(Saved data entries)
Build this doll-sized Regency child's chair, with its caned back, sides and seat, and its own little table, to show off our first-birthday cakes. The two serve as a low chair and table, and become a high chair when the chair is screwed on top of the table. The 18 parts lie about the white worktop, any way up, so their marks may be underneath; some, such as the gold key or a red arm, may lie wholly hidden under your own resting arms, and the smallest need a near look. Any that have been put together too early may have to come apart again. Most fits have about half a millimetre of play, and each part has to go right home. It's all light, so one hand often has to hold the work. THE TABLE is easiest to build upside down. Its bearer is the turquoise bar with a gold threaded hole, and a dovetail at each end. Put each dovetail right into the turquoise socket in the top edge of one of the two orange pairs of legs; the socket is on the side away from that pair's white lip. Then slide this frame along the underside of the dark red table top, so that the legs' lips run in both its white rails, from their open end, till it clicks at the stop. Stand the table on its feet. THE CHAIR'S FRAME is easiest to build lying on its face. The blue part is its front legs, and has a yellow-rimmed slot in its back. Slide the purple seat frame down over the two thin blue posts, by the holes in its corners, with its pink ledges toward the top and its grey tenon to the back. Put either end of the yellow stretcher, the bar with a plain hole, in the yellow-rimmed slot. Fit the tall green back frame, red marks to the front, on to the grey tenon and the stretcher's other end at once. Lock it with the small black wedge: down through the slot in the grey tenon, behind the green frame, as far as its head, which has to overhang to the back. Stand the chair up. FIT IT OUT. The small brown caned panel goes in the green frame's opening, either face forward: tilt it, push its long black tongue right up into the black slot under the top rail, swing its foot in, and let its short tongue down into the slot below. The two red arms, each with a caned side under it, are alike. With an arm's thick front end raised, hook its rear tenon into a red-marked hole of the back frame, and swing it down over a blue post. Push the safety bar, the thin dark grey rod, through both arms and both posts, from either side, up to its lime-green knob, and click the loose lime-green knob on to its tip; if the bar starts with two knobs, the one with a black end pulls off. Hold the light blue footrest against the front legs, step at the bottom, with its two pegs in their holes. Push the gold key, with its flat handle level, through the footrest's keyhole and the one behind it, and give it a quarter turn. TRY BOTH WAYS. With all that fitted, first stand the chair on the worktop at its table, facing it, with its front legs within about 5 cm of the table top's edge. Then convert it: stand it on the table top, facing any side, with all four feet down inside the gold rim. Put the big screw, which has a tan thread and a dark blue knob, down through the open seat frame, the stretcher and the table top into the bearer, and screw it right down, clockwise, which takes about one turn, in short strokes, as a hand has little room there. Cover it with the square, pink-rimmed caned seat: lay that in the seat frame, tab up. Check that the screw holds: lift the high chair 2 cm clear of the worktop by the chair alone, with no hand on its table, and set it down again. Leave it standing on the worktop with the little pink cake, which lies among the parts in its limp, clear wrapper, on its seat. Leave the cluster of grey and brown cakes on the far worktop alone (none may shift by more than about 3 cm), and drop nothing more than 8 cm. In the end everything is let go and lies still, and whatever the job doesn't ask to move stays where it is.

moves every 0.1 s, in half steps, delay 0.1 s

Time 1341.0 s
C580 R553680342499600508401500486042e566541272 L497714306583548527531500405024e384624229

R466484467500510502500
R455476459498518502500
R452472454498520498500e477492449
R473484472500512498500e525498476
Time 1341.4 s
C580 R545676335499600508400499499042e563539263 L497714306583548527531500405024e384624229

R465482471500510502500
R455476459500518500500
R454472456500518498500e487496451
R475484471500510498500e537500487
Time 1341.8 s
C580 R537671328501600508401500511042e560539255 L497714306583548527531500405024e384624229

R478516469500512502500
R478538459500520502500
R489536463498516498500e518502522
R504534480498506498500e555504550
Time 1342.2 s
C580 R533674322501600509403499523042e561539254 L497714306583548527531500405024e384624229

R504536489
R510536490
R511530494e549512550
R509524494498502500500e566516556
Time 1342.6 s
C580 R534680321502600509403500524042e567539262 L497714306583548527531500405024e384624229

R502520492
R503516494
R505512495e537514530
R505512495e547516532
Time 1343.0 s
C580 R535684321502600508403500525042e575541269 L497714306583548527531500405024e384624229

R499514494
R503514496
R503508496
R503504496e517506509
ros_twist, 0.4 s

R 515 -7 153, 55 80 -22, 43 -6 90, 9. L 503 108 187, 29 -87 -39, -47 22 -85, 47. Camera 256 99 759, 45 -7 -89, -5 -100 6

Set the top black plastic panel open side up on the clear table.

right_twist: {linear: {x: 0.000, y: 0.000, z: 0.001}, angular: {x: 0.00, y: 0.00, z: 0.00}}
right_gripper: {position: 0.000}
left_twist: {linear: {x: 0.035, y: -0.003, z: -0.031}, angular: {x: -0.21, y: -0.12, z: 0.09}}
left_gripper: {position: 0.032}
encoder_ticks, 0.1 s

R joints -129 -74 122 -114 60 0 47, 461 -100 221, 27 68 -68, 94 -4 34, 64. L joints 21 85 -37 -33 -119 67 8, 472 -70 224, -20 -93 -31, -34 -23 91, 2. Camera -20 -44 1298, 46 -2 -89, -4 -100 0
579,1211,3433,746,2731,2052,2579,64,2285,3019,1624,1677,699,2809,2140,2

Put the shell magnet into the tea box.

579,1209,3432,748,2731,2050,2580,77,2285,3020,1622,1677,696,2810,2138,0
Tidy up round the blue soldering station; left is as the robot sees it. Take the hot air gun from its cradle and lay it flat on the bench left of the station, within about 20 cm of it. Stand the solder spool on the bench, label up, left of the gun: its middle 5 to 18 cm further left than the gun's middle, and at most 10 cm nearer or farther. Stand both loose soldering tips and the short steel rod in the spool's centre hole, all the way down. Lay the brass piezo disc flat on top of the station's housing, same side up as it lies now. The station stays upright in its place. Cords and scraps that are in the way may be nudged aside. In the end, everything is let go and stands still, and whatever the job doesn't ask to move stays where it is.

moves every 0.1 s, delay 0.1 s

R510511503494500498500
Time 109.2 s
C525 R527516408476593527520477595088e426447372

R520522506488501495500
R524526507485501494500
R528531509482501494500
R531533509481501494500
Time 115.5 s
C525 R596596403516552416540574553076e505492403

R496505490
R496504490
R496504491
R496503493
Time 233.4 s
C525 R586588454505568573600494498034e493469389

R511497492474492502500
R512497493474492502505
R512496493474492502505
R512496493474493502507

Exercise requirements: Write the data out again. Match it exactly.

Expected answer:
Build this doll-sized Regency child's chair, with its caned back, sides and seat, and its own little table, to show off our first-birthday cakes. The two serve as a low chair and table, and become a high chair when the chair is screwed on top of the table. The 18 parts lie about the white worktop, any way up, so their marks may be underneath; some, such as the gold key or a red arm, may lie wholly hidden under your own resting arms, and the smallest need a near look. Any that have been put together too early may have to come apart again. Most fits have about half a millimetre of play, and each part has to go right home. It's all light, so one hand often has to hold the work. THE TABLE is easiest to build upside down. Its bearer is the turquoise bar with a gold threaded hole, and a dovetail at each end. Put each dovetail right into the turquoise socket in the top edge of one of the two orange pairs of legs; the socket is on the side away from that pair's white lip. Then slide this frame along the underside of the dark red table top, so that the legs' lips run in both its white rails, from their open end, till it clicks at the stop. Stand the table on its feet. THE CHAIR'S FRAME is easiest to build lying on its face. The blue part is its front legs, and has a yellow-rimmed slot in its back. Slide the purple seat frame down over the two thin blue posts, by the holes in its corners, with its pink ledges toward the top and its grey tenon to the back. Put either end of the yellow stretcher, the bar with a plain hole, in the yellow-rimmed slot. Fit the tall green back frame, red marks to the front, on to the grey tenon and the stretcher's other end at once. Lock it with the small black wedge: down through the slot in the grey tenon, behind the green frame, as far as its head, which has to overhang to the back. Stand the chair up. FIT IT OUT. The small brown caned panel goes in the green frame's opening, either face forward: tilt it, push its long black tongue right up into the black slot under the top rail, swing its foot in, and let its short tongue down into the slot below. The two red arms, each with a caned side under it, are alike. With an arm's thick front end raised, hook its rear tenon into a red-marked hole of the back frame, and swing it down over a blue post. Push the safety bar, the thin dark grey rod, through both arms and both posts, from either side, up to its lime-green knob, and click the loose lime-green knob on to its tip; if the bar starts with two knobs, the one with a black end pulls off. Hold the light blue footrest against the front legs, step at the bottom, with its two pegs in their holes. Push the gold key, with its flat handle level, through the footrest's keyhole and the one behind it, and give it a quarter turn. TRY BOTH WAYS. With all that fitted, first stand the chair on the worktop at its table, facing it, with its front legs within about 5 cm of the table top's edge. Then convert it: stand it on the table top, facing any side, with all four feet down inside the gold rim. Put the big screw, which has a tan thread and a dark blue knob, down through the open seat frame, the stretcher and the table top into the bearer, and screw it right down, clockwise, which takes about one turn, in short strokes, as a hand has little room there. Cover it with the square, pink-rimmed caned seat: lay that in the seat frame, tab up. Check that the screw holds: lift the high chair 2 cm clear of the worktop by the chair alone, with no hand on its table, and set it down again. Leave it standing on the worktop with the little pink cake, which lies among the parts in its limp, clear wrapper, on its seat. Leave the cluster of grey and brown cakes on the far worktop alone (none may shift by more than about 3 cm), and drop nothing more than 8 cm. In the end everything is let go and lies still, and whatever the job doesn't ask to move stays where it is.

moves every 0.1 s, in half steps, delay 0.1 s

Time 1341.0 s
C580 R553680342499600508401500486042e566541272 L497714306583548527531500405024e384624229

R466484467500510502500
R455476459498518502500
R452472454498520498500e477492449
R473484472500512498500e525498476
Time 1341.4 s
C580 R545676335499600508400499499042e563539263 L497714306583548527531500405024e384624229

R465482471500510502500
R455476459500518500500
R454472456500518498500e487496451
R475484471500510498500e537500487
Time 1341.8 s
C580 R537671328501600508401500511042e560539255 L497714306583548527531500405024e384624229

R478516469500512502500
R478538459500520502500
R489536463498516498500e518502522
R504534480498506498500e555504550
Time 1342.2 s
C580 R533674322501600509403499523042e561539254 L497714306583548527531500405024e384624229

R504536489
R510536490
R511530494e549512550
R509524494498502500500e566516556
Time 1342.6 s
C580 R534680321502600509403500524042e567539262 L497714306583548527531500405024e384624229

R502520492
R503516494
R505512495e537514530
R505512495e547516532
Time 1343.0 s
C580 R535684321502600508403500525042e575541269 L497714306583548527531500405024e384624229

R499514494
R503514496
R503508496
R503504496e517506509
ros_twist, 0.4 s

R 515 -7 153, 55 80 -22, 43 -6 90, 9. L 503 108 187, 29 -87 -39, -47 22 -85, 47. Camera 256 99 759, 45 -7 -89, -5 -100 6

Set the top black plastic panel open side up on the clear table.

right_twist: {linear: {x: 0.000, y: 0.000, z: 0.001}, angular: {x: 0.00, y: 0.00, z: 0.00}}
right_gripper: {position: 0.000}
left_twist: {linear: {x: 0.035, y: -0.003, z: -0.031}, angular: {x: -0.21, y: -0.12, z: 0.09}}
left_gripper: {position: 0.032}
encoder_ticks, 0.1 s

R joints -129 -74 122 -114 60 0 47, 461 -100 221, 27 68 -68, 94 -4 34, 64. L joints 21 85 -37 -33 -119 67 8, 472 -70 224, -20 -93 -31, -34 -23 91, 2. Camera -20 -44 1298, 46 -2 -89, -4 -100 0
579,1211,3433,746,2731,2052,2579,64,2285,3019,1624,1677,699,2809,2140,2

Put the shell magnet into the tea box.

579,1209,3432,748,2731,2050,2580,77,2285,3020,1622,1677,696,2810,2138,0
Tidy up round the blue soldering station; left is as the robot sees it. Take the hot air gun from its cradle and lay it flat on the bench left of the station, within about 20 cm of it. Stand the solder spool on the bench, label up, left of the gun: its middle 5 to 18 cm further left than the gun's middle, and at most 10 cm nearer or farther. Stand both loose soldering tips and the short steel rod in the spool's centre hole, all the way down. Lay the brass piezo disc flat on top of the station's housing, same side up as it lies now. The station stays upright in its place. Cords and scraps that are in the way may be nudged aside. In the end, everything is let go and stands still, and whatever the job doesn't ask to move stays where it is.

moves every 0.1 s, delay 0.1 s

R510511503494500498500
Time 109.2 s
C525 R527516408476593527520477595088e426447372

R520522506488501495500
R524526507485501494500
R528531509482501494500
R531533509481501494500
Time 115.5 s
C525 R596596403516552416540574553076e505492403

R496505490
R496504490
R496504491
R496503493
Time 233.4 s
C525 R586588454505568573600494498034e493469389

R511497492474492502500
R512497493474492502505
R512496493474492502505
R512496493474493502507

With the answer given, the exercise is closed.